I certainly see the parallels with 19th century technocratic progressivism (which for all its faults seems to have had a positive influence on net), and I am not questioning the author’s broader point that “improving philanthropy can be a dangerous business”.
Now, if you look at the specifics of what the Charity Society Organization believed, I find it unlikely EAs would make the same sort of mistakes.
- The idea that private charity is intrinsically preferrable to public spending when it comes to alleviating poverty is not really an EA issue. The movement was not created in opposition to public spending and has never set out to draw that sort of separation line (to my knowledge). My read is that you can easily be pro-EA as a social democrat or Third Way type who would welcome higher public spending on anti-poverty programmes, provided they achieve their goals. There is no particular tension there.
- The idea that there are deserving and undeserving poor seems to be in direct contradiction with the sort of broad-based, every-human-being-matters, “utilitarian-ish” worldview that you often find at the moral core of EA.
- As for the appeal of eugenism, I am somewhat more worried that similar mistakes might happen, since certain brands of utilitarianism have served as a gateway drug to that thinking in the past. However the EA approach to utilitarianism seems to be a lot more sophisticated. So far I haven’t seen any particular tendency for EA to propose Bond-villain schemes that would directly harm others “for the greater good”.
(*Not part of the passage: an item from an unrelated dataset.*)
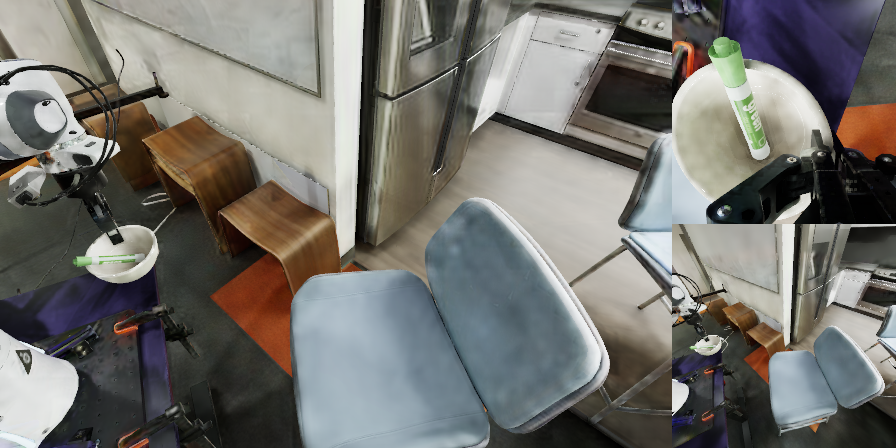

However, if I try to abstract away some of the common elements between those past mistakes, there does seem to be a pattern we can learn from, namely:
Do not turn use rationality as a cover for contemptuous views of others
Do not presuppose you know better than others what’s good for them
Do not try to do good in spite of people, or against their consent
If “rationality”, “science” or “efficiency” lead you to extraordinarily strange, “yuck” actions that cause direct harm to others, there’s a good chance the “yuck” factor is not just your irrationality speaking. You’re probably just wrong.
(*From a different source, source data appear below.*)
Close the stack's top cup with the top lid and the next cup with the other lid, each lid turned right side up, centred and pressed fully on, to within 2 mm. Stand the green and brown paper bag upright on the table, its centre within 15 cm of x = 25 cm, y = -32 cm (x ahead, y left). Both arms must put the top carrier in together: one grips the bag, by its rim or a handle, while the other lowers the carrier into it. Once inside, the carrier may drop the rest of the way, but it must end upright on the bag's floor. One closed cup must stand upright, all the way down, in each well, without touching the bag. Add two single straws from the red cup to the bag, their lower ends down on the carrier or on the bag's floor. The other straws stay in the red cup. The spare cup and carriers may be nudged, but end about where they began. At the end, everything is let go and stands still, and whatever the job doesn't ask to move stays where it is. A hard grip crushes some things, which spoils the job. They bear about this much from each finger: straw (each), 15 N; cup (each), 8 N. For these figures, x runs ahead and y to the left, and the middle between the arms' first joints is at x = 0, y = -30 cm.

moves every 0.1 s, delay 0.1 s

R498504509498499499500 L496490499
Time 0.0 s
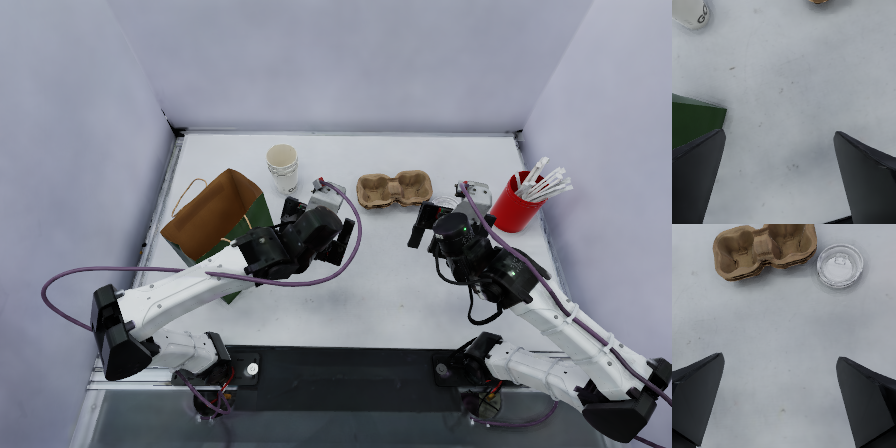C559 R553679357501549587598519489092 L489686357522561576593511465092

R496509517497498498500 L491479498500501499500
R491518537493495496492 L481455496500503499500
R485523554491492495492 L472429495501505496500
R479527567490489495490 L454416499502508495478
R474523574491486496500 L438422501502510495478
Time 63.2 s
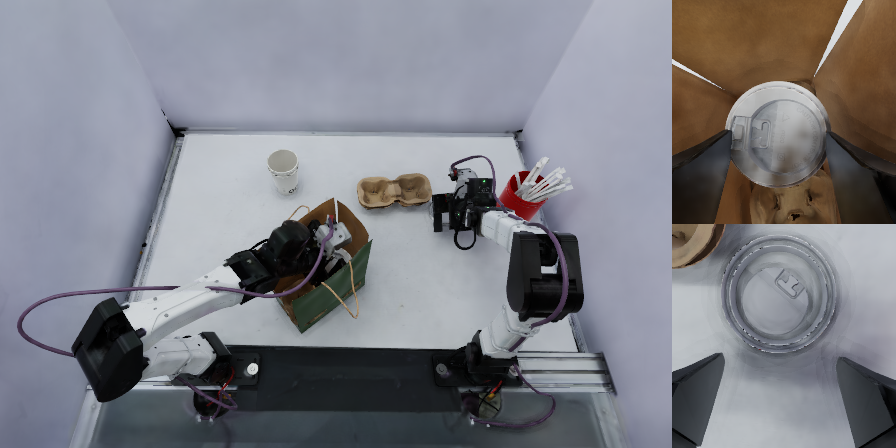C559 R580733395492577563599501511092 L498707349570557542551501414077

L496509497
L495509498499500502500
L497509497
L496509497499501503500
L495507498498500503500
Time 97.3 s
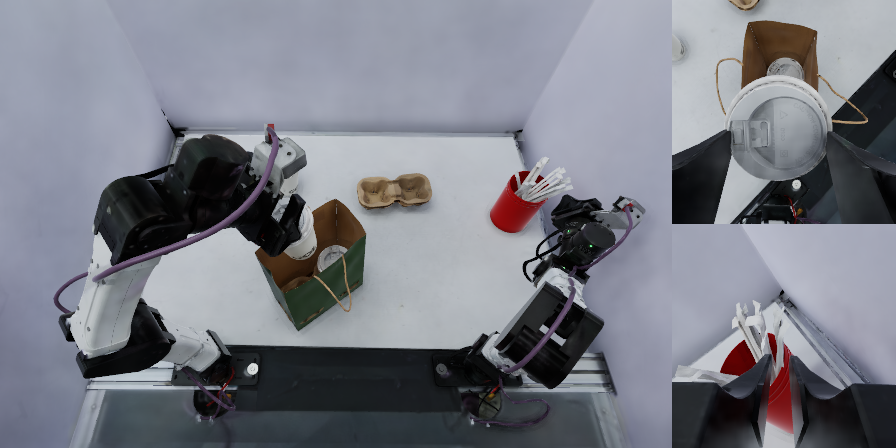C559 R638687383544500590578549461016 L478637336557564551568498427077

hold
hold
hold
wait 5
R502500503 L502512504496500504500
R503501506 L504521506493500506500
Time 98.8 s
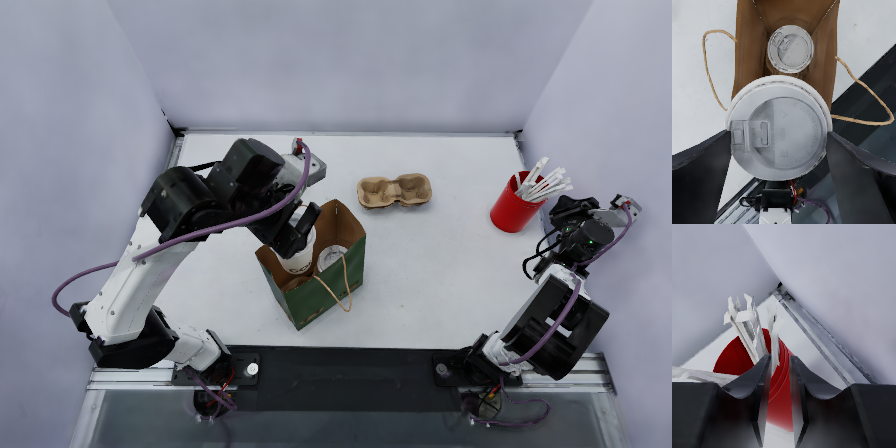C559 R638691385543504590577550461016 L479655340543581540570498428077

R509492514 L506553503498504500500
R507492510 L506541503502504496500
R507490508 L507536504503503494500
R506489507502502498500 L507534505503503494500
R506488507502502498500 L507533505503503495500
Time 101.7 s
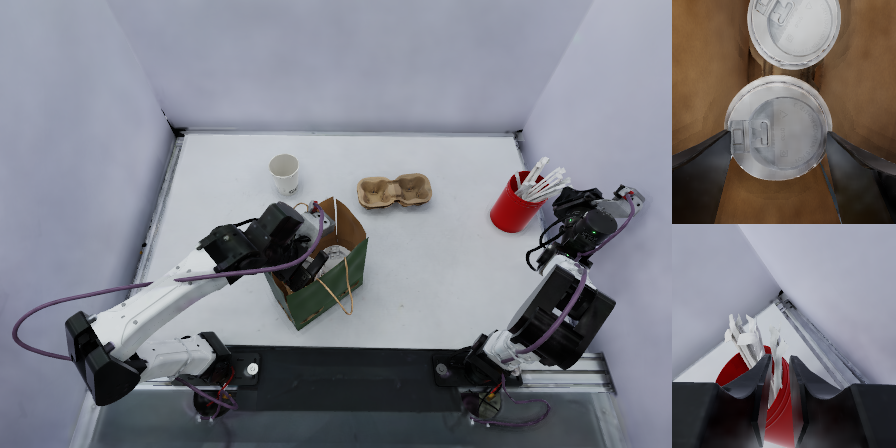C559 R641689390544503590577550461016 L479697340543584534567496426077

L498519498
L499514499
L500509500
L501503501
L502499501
Thought it was a cool article! Particularly liked his self reflection at the end. I think finding ways to integrate some but not all EA principles, or to adhere moderately rather than totally, are really valuable.
Just in terms of the title of this post, he is quick to clarify that the title of his article is:
‘Why am I not an EA?’
rather than
‘What I am not and EA.’
Which I think this title kind of misses...
I’m probably just being pedantic though. Thanks for sharing.
I had never heard of any of these predecessor movements to EA! Would love to read more history about the Charity Organisation Society, the Scientific Philanthropy movement, or the Efficiency Movement.
I enjoyed “Arts and Minds: How the Royal Society of Arts Changed a Nation” about the British Royal society. I don’t know about the other movements/organizations more directly tied to EA sadly, but maybe someone else does?